Google’s DeepMind research team has made significant progress in robotics research with the introduction of Open X-Embodiment, a database of robotics functionality created in collaboration with 33 research institutes. The team compared this new system to ImageNet, a widely-used landmark database in computer vision research. Open X-Embodiment aims to train a generalist model capable of controlling various types of robots, following diverse instructions, performing complex tasks, and effectively generalizing its knowledge.
The database currently includes over 500 skills and 150,000 tasks gathered from 22 different robot embodiments. DeepMind then trained its RT-1-X model on this data and successfully used it to train robots in other labs, achieving a 50% success rate compared to in-house methods.
Vincent Vanhoucke, the head of robotics at Google DeepMind, shared his perspective on the development of robotics research. He highlighted the increasing capability of perception technology, such as computer vision and audio processing, and its impact on the possibility of real-world robotics. Vanhoucke emphasized the necessity of strong perception for robots to operate and perform tasks effectively in everyday environments.
Regarding the integration of Everyday Robots, a robotics-focused team within Google, into DeepMind, Vanhoucke explained that collaboration between the teams has been ongoing for seven years. He discussed a skunkworks project where they worked together to explore machine learning and perception-based control of robotic grasping. This project marked a turning point in the understanding of how AI and machine learning could solve problems in robotics.
The inclusion of Everyday Robots’ work in the DeepMind robotics team reflects the belief that the general AI problem encompasses the challenges of robotics. DeepMind has shifted its focus towards solving perception, understanding, and control in the context of general AI to drive advancements in real-world robotics.

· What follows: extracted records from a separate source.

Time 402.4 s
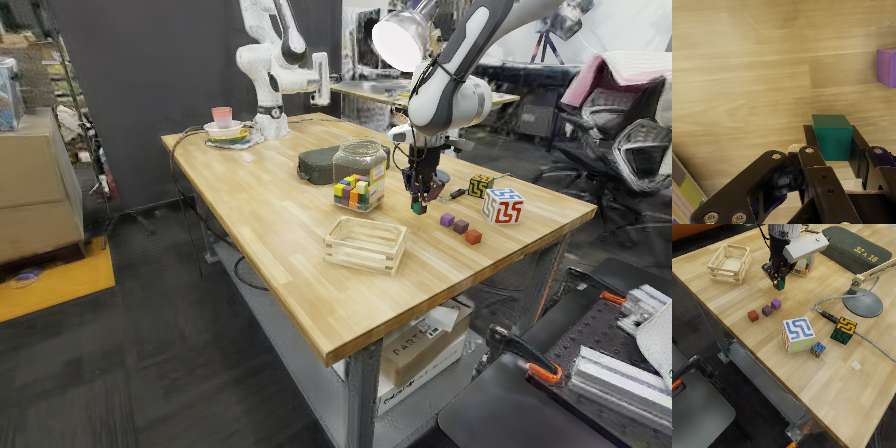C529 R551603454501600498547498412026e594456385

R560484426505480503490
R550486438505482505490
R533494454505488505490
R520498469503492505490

Q: What is Open X-Embodiment?
A: Open X-Embodiment is a database of robotics functionality developed by Google’s DeepMind research team in collaboration with 33 research institutes. It aims to train a generalist model capable of controlling different types of robots and performing a variety of tasks.
Q: What is the purpose of Open X-Embodiment?
A: The purpose of Open X-Embodiment is to advance robotics research by providing a repository of diverse robot demonstrations. It serves as a resource to train robots to perform complex tasks, follow instructions, and generalize effectively.
Q: What is the significance of DeepMind’s RT-1-X model?
A: DeepMind’s RT-1-X model is trained on the Open X-Embodiment data and has shown a 50% success rate in training robots in other labs. It showcases the potential of the generalist model for controlling robots and highlights the effectiveness of the Open X-Embodiment database.
Q: How has collaboration between Everyday Robots and DeepMind contributed to robotics research?
A: Collaboration between Everyday Robots and DeepMind has been ongoing for seven years. The teams have worked together on projects exploring machine learning and perception-based control of robotic grasping. This collaboration has paved the way for advancements in solving problems in robotics using AI and machine learning techniques.